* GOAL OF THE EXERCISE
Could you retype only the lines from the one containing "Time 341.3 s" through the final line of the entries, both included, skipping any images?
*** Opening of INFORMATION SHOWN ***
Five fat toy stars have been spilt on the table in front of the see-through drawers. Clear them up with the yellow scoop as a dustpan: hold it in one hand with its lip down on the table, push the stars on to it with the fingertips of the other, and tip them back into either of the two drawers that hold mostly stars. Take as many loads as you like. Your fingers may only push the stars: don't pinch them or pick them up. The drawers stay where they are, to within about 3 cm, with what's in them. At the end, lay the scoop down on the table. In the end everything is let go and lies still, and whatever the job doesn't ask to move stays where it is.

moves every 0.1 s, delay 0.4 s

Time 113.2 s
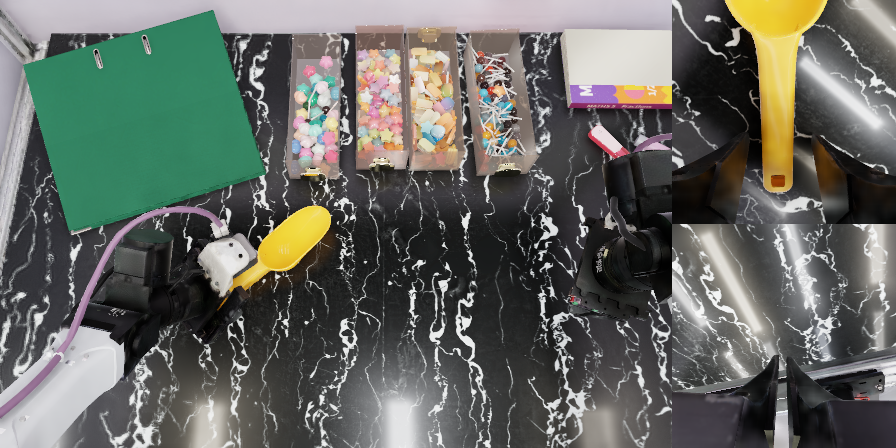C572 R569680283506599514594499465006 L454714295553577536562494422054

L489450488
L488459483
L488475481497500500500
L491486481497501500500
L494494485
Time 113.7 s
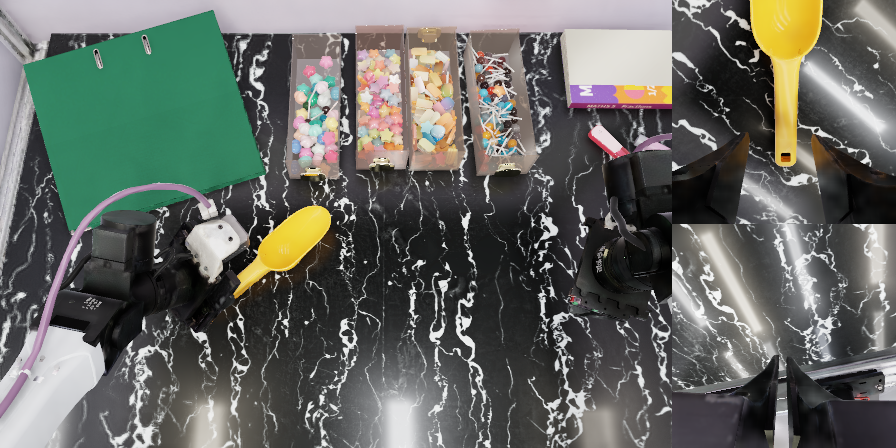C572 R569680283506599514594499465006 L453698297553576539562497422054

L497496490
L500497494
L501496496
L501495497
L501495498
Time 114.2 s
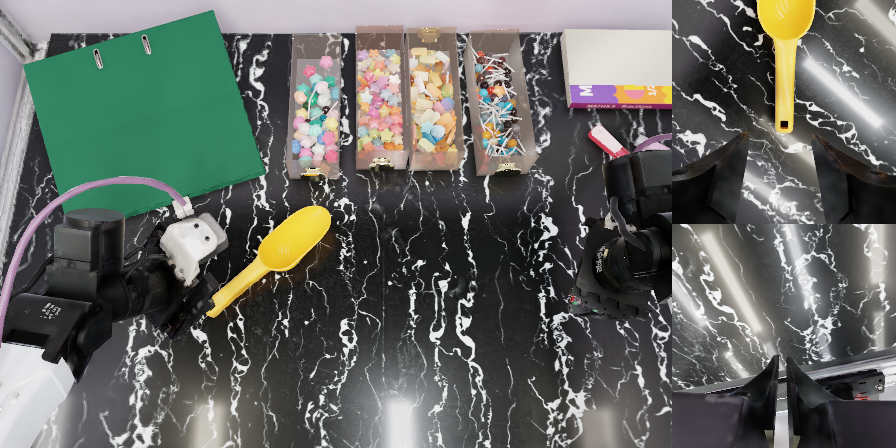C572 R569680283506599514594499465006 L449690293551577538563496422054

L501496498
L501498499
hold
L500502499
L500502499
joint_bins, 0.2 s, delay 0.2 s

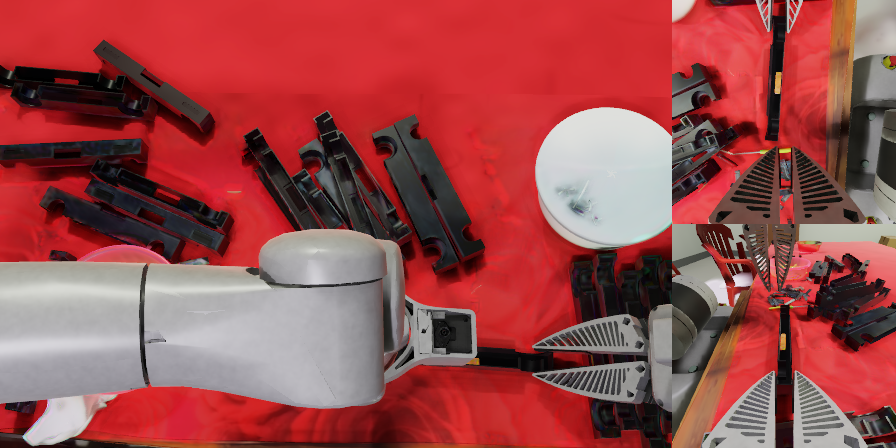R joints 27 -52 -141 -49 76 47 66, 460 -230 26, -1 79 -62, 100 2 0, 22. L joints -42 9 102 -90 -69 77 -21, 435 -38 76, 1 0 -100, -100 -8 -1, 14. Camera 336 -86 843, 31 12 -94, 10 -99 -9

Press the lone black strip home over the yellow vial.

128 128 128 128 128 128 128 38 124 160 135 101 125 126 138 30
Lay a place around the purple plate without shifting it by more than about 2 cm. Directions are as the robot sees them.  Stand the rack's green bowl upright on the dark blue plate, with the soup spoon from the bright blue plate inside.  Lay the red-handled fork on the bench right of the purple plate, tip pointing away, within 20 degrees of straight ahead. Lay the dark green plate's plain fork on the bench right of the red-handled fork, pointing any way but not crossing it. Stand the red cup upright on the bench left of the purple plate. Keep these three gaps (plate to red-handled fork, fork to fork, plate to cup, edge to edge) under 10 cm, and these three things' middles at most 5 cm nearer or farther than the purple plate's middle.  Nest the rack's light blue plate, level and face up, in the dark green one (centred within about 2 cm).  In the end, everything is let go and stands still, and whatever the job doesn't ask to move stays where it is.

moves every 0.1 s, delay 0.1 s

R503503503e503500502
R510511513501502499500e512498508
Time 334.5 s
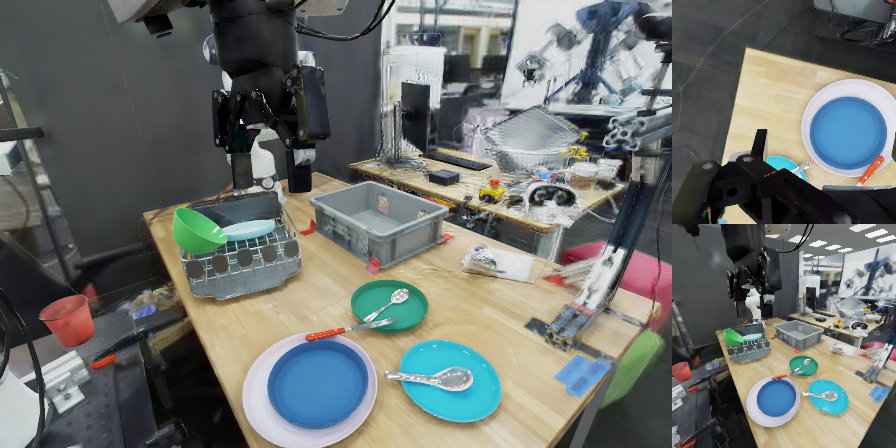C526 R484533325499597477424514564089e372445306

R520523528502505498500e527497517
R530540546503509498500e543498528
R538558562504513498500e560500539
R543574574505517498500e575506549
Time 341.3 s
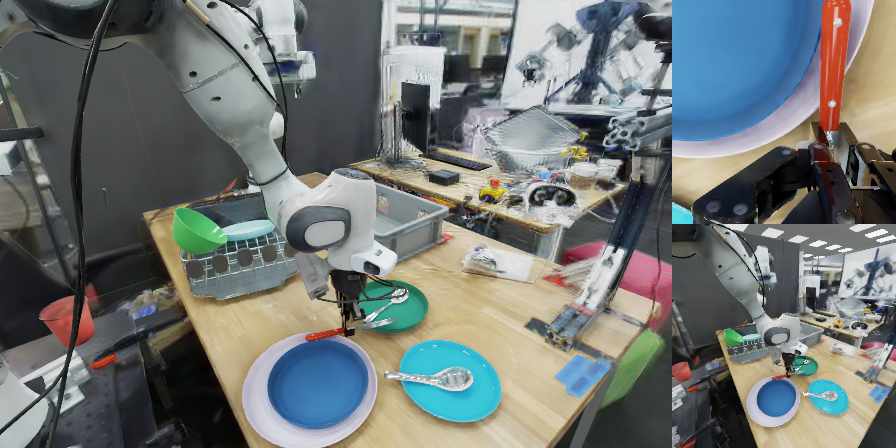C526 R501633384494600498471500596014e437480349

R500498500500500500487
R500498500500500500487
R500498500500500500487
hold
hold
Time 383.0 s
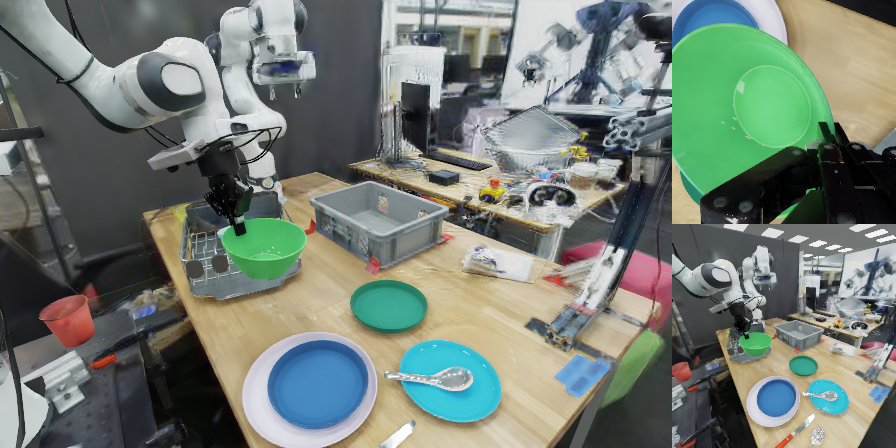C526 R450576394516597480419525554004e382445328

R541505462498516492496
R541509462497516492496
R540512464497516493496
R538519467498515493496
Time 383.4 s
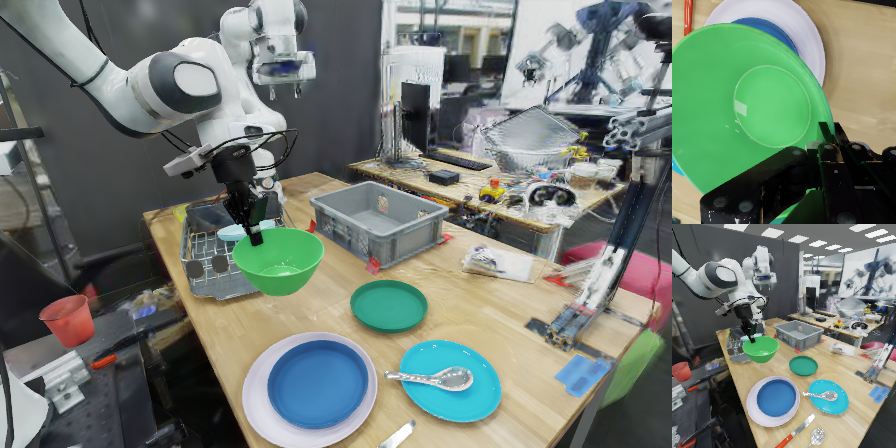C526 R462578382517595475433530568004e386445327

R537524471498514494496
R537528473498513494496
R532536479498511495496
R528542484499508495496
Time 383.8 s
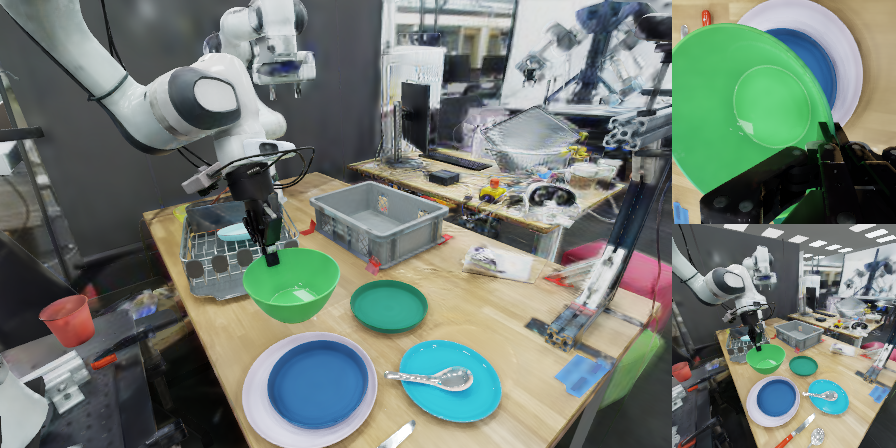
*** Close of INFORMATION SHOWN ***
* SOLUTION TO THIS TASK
Time 341.3 s
C526 R501633384494600498471500596014e437480349

R500498500500500500487
R500498500500500500487
R500498500500500500487
hold
hold
Time 383.0 s
C526 R450576394516597480419525554004e382445328

R541505462498516492496
R541509462497516492496
R540512464497516493496
R538519467498515493496
Time 383.4 s
C526 R462578382517595475433530568004e386445327

R537524471498514494496
R537528473498513494496
R532536479498511495496
R528542484499508495496
Time 383.8 s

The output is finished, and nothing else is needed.